Ohio Supreme Court justices struck down Republican-drawn district maps in the state on Wednesday, ruling that they were unconstitutionally gerrymandered. The state’s redistricting panel will now have 10 days to redraft the maps.
The decision was made 4 to 3, with one Republican justice breaking from her party to rule with the three Democrats. In the majority opinion, Justice Melody Stewart wrote that the maps didn’t match statewide voting preferences, which were 54 percent for Republicans and 46 percent for Democrats in the past decade.
“[T]he commission did not attempt to draw a plan that meets the proportionality standard,” Stewart wrote, adding that the commission’s maps unfairly favored one party.
Although the justice didn’t specify which party, the maps were drawn by Republicans. Ohio voters passed a constitutional amendment in 2015 aimed at preventing partisan gerrymandering; the redistricting commission will have to redraw maps to obey that amendment.
The decision was celebrated by voting rights advocates who have argued in lawsuits that the new map is unfairly biased toward the GOP and that the map violates the Voting Rights Act by suppressing Black voters.
“The Ohio Supreme Court took an important step in rejecting the cynical partisanship that was behind the Republicans’ gerrymandered state legislative map,” Marc E. Elias, a voting rights attorney who represented plaintiffs in one of the lawsuits, told The Washington Post. “Our fight for fair maps and voting rights continues in Ohio and around the country.”
The news was also celebrated by Alicia Bannon, who aided plaintiffs in one of the lawsuits and who serves as the Judiciary Program director for the Brennan Center for Justice.
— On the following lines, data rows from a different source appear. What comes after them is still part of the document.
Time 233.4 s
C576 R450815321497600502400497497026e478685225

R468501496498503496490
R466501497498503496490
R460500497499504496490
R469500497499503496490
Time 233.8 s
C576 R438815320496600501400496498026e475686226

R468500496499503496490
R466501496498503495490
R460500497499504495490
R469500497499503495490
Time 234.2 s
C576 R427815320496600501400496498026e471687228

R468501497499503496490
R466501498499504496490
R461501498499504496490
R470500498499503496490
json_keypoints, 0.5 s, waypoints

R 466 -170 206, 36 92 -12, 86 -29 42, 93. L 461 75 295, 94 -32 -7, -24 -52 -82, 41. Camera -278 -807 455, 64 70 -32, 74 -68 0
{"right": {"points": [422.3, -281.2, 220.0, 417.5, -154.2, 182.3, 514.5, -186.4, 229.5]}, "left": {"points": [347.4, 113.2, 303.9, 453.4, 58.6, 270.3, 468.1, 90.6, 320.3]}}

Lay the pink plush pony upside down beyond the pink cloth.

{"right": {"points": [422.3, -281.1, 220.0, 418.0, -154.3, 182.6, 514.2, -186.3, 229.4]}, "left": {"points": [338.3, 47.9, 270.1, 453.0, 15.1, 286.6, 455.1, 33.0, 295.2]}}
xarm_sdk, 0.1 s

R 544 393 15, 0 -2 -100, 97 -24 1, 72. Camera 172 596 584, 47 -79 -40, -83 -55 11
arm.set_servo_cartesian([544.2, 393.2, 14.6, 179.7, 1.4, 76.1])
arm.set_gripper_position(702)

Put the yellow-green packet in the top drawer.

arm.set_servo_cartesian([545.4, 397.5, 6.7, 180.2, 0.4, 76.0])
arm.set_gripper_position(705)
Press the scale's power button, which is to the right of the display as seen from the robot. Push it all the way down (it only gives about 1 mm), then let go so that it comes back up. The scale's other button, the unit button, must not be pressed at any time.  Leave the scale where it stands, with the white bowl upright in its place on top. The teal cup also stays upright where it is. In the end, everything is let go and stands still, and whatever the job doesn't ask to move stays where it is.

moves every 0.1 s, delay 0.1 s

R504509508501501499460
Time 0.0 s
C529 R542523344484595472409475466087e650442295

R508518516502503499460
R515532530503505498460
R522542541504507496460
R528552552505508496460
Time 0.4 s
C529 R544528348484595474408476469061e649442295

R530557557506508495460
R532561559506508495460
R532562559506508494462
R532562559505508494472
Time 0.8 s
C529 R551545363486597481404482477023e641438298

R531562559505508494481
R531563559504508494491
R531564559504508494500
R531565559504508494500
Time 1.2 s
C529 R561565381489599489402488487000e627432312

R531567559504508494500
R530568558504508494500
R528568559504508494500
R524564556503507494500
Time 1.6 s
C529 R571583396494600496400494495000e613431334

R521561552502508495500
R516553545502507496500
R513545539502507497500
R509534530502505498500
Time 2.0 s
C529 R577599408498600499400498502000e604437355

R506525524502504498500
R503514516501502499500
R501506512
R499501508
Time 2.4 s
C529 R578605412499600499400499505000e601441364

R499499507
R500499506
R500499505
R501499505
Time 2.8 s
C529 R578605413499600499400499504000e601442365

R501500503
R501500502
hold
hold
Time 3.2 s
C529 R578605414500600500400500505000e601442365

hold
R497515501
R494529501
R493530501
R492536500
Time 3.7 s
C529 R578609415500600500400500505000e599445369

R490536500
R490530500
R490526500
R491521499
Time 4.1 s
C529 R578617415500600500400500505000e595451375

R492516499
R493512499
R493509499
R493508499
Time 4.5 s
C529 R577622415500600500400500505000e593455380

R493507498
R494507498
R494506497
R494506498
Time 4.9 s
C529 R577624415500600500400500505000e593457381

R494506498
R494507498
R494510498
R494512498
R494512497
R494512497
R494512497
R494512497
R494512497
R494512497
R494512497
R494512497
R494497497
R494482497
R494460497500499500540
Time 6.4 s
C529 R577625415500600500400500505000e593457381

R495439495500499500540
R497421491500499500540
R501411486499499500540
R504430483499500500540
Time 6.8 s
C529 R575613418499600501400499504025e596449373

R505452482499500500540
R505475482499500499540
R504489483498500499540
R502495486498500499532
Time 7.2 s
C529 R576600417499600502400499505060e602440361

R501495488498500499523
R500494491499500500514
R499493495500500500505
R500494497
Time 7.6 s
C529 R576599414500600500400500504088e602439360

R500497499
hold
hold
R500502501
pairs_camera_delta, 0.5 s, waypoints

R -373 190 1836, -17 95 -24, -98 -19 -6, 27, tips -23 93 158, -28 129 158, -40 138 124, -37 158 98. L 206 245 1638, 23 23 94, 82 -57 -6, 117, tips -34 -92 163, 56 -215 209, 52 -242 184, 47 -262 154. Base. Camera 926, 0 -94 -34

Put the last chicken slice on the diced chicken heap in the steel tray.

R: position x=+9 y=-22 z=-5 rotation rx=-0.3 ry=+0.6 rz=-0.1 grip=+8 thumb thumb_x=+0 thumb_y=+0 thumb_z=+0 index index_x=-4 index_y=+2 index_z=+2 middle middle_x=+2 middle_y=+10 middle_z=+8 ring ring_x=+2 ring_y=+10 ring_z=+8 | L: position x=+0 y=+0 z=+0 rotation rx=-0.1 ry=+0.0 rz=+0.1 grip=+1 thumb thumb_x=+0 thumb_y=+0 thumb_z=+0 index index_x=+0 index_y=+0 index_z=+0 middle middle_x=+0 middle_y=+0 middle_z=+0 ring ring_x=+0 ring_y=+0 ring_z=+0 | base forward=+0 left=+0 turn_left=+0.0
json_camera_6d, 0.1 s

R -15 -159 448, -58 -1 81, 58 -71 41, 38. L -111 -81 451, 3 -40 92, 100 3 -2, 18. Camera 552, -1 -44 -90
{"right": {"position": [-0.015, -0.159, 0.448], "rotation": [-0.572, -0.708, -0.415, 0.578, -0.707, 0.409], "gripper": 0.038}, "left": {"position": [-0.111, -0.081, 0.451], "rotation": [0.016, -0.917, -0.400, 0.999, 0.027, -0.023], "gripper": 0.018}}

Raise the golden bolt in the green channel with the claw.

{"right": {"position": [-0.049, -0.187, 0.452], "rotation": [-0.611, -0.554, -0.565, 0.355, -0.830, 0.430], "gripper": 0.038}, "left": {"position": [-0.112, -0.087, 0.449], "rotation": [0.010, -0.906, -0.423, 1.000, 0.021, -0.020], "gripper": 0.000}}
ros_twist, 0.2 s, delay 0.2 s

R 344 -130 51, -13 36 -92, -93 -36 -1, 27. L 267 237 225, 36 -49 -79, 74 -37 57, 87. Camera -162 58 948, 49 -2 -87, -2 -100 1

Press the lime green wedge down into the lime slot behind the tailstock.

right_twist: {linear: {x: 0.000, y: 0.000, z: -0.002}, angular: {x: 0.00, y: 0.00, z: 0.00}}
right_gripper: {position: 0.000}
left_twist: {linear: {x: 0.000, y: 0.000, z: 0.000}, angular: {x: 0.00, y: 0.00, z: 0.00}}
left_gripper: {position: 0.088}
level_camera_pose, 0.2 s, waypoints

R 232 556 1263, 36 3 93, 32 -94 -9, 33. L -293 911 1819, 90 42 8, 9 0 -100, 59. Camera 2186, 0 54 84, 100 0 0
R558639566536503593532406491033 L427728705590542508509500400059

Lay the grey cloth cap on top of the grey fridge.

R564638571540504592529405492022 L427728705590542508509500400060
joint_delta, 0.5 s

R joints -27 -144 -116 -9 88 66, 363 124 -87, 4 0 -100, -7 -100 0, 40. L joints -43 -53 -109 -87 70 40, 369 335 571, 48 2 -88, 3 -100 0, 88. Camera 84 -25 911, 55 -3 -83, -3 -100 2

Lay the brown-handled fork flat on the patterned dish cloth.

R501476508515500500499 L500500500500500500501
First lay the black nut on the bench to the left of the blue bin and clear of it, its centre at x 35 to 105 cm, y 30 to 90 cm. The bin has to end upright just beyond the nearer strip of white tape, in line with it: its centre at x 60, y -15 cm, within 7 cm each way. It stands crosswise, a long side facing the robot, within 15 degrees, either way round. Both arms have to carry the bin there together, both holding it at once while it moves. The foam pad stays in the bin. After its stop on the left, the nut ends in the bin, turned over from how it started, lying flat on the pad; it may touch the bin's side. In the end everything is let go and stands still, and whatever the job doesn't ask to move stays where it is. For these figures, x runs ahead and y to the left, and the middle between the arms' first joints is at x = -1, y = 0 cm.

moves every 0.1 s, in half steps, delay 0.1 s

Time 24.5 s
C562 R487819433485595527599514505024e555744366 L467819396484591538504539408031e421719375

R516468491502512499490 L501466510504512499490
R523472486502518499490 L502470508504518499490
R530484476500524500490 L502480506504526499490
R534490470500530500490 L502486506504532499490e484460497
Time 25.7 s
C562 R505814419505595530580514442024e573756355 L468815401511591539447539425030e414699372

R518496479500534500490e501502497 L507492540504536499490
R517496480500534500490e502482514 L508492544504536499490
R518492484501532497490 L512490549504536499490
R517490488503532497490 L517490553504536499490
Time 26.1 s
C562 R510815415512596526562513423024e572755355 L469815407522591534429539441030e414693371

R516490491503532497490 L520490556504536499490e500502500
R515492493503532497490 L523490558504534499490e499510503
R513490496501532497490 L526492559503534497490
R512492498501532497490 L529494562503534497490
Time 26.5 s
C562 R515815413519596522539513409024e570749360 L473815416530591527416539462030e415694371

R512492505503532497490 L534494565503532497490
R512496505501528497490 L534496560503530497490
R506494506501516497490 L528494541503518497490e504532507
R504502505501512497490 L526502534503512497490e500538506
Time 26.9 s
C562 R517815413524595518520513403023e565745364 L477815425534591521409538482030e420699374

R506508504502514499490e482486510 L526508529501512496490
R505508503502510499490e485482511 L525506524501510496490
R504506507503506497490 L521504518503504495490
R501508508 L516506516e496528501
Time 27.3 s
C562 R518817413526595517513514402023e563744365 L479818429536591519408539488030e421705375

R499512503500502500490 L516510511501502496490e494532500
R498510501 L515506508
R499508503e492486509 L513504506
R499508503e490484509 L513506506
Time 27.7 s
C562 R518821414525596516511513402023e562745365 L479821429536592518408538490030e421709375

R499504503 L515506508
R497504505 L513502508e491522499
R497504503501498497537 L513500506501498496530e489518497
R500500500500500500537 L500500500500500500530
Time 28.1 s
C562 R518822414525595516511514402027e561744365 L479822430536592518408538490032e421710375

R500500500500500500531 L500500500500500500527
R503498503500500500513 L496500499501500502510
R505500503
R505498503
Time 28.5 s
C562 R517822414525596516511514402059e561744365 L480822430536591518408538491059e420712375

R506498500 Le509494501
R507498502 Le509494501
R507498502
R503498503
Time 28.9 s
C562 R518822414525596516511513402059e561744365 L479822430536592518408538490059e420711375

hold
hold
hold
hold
“The General Assembly maps entrenched a GOP supermajority and flouted clear partisan fairness requirements in the Ohio constitution – abuses that especially impacted Ohio’s Black, Muslim and immigrant communities,” she said in a statement. “The commission is now tasked with drawing replacement maps. We will be watching to ensure that all Ohioans get the fair representation they are due.”
Indeed, plaintiffs had accused the redistricting commission of ignoring the fact that Black voters have historically had their voting power diluted by district maps. Voting rights advocates pointed to a September hearing in which a Republican mapmaker told the commission that “legislative leaders” instructed him to deliberately disregard racial data in drawing Ohio House and Senate districts.
The bipartisan redistricting commission, which is made up of five Republicans and two Democrats, was created in order to help quell partisanship in map drawing in the state. But lawmakers were able to sidestep the commission, allowing the Republican-controlled legislature to draw what experts said was an extremely gerrymandered map.
The map gave heavy favor to Republicans, further entrenching previously red districts and ensuring that more competitive districts were still right-leaning. It also took one surefire seat away from Democrats, creating a high possibility of 13 Republican seats and only two Democratic seats in the state, FiveThirtyEight found.